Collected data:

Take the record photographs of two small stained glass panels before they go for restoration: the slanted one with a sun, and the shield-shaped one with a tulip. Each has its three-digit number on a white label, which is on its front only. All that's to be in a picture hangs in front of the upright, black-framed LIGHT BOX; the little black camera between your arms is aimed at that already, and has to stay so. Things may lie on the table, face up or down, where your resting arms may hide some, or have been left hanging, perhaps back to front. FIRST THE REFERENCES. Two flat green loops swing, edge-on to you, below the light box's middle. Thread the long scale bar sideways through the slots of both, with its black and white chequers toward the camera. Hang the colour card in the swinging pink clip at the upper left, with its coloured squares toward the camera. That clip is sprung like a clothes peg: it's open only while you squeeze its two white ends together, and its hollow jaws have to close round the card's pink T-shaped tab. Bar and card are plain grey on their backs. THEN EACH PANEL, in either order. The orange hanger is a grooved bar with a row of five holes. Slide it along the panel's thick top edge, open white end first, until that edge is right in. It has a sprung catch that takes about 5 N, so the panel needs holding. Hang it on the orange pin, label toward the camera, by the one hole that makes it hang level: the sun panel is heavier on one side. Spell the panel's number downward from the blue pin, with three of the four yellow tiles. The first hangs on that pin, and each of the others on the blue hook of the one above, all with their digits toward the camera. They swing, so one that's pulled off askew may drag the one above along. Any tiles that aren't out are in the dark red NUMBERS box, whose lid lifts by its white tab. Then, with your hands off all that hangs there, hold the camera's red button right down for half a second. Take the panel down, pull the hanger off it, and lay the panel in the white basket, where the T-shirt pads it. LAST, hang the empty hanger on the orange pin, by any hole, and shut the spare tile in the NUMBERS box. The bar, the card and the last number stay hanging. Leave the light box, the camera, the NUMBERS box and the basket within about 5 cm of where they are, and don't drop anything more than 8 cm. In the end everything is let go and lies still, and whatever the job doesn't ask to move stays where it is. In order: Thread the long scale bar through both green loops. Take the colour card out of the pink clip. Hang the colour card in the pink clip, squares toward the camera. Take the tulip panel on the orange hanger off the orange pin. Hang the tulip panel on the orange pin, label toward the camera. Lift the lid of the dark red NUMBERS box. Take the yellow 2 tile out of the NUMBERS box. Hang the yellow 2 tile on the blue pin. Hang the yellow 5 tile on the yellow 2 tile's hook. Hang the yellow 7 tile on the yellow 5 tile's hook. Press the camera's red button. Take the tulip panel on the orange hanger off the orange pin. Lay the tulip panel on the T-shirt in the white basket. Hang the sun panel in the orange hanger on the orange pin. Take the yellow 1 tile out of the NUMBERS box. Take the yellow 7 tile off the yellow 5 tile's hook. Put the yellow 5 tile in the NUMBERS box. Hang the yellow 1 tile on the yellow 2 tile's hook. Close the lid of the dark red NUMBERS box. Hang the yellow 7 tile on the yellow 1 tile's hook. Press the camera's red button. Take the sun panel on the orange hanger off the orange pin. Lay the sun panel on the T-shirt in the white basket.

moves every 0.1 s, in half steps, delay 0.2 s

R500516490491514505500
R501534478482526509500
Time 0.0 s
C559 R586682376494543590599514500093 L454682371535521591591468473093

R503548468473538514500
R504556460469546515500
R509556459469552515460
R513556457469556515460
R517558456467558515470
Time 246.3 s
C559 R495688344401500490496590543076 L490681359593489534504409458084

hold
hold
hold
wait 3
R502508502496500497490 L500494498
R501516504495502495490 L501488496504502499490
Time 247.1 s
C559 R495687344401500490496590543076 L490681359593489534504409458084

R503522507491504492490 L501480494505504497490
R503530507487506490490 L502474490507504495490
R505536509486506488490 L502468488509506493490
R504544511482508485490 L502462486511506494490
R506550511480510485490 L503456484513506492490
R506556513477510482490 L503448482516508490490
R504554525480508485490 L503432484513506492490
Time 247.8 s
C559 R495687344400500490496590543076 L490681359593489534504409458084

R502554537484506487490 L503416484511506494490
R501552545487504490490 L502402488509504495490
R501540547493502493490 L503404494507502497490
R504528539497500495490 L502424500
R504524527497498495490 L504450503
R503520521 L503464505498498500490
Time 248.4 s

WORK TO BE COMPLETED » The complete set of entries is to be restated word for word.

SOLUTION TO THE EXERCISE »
Take the record photographs of two small stained glass panels before they go for restoration: the slanted one with a sun, and the shield-shaped one with a tulip. Each has its three-digit number on a white label, which is on its front only. All that's to be in a picture hangs in front of the upright, black-framed LIGHT BOX; the little black camera between your arms is aimed at that already, and has to stay so. Things may lie on the table, face up or down, where your resting arms may hide some, or have been left hanging, perhaps back to front. FIRST THE REFERENCES. Two flat green loops swing, edge-on to you, below the light box's middle. Thread the long scale bar sideways through the slots of both, with its black and white chequers toward the camera. Hang the colour card in the swinging pink clip at the upper left, with its coloured squares toward the camera. That clip is sprung like a clothes peg: it's open only while you squeeze its two white ends together, and its hollow jaws have to close round the card's pink T-shaped tab. Bar and card are plain grey on their backs. THEN EACH PANEL, in either order. The orange hanger is a grooved bar with a row of five holes. Slide it along the panel's thick top edge, open white end first, until that edge is right in. It has a sprung catch that takes about 5 N, so the panel needs holding. Hang it on the orange pin, label toward the camera, by the one hole that makes it hang level: the sun panel is heavier on one side. Spell the panel's number downward from the blue pin, with three of the four yellow tiles. The first hangs on that pin, and each of the others on the blue hook of the one above, all with their digits toward the camera. They swing, so one that's pulled off askew may drag the one above along. Any tiles that aren't out are in the dark red NUMBERS box, whose lid lifts by its white tab. Then, with your hands off all that hangs there, hold the camera's red button right down for half a second. Take the panel down, pull the hanger off it, and lay the panel in the white basket, where the T-shirt pads it. LAST, hang the empty hanger on the orange pin, by any hole, and shut the spare tile in the NUMBERS box. The bar, the card and the last number stay hanging. Leave the light box, the camera, the NUMBERS box and the basket within about 5 cm of where they are, and don't drop anything more than 8 cm. In the end everything is let go and lies still, and whatever the job doesn't ask to move stays where it is. In order: Thread the long scale bar through both green loops. Take the colour card out of the pink clip. Hang the colour card in the pink clip, squares toward the camera. Take the tulip panel on the orange hanger off the orange pin. Hang the tulip panel on the orange pin, label toward the camera. Lift the lid of the dark red NUMBERS box. Take the yellow 2 tile out of the NUMBERS box. Hang the yellow 2 tile on the blue pin. Hang the yellow 5 tile on the yellow 2 tile's hook. Hang the yellow 7 tile on the yellow 5 tile's hook. Press the camera's red button. Take the tulip panel on the orange hanger off the orange pin. Lay the tulip panel on the T-shirt in the white basket. Hang the sun panel in the orange hanger on the orange pin. Take the yellow 1 tile out of the NUMBERS box. Take the yellow 7 tile off the yellow 5 tile's hook. Put the yellow 5 tile in the NUMBERS box. Hang the yellow 1 tile on the yellow 2 tile's hook. Close the lid of the dark red NUMBERS box. Hang the yellow 7 tile on the yellow 1 tile's hook. Press the camera's red button. Take the sun panel on the orange hanger off the orange pin. Lay the sun panel on the T-shirt in the white basket.

moves every 0.1 s, in half steps, delay 0.2 s

R500516490491514505500
R501534478482526509500
Time 0.0 s
C559 R586682376494543590599514500093 L454682371535521591591468473093

R503548468473538514500
R504556460469546515500
R509556459469552515460
R513556457469556515460
R517558456467558515470
Time 246.3 s
C559 R495688344401500490496590543076 L490681359593489534504409458084

hold
hold
hold
wait 3
R502508502496500497490 L500494498
R501516504495502495490 L501488496504502499490
Time 247.1 s
C559 R495687344401500490496590543076 L490681359593489534504409458084

R503522507491504492490 L501480494505504497490
R503530507487506490490 L502474490507504495490
R505536509486506488490 L502468488509506493490
R504544511482508485490 L502462486511506494490
R506550511480510485490 L503456484513506492490
R506556513477510482490 L503448482516508490490
R504554525480508485490 L503432484513506492490
Time 247.8 s
C559 R495687344400500490496590543076 L490681359593489534504409458084

R502554537484506487490 L503416484511506494490
R501552545487504490490 L502402488509504495490
R501540547493502493490 L503404494507502497490
R504528539497500495490 L502424500
R504524527497498495490 L504450503
R503520521 L503464505498498500490
Time 248.4 s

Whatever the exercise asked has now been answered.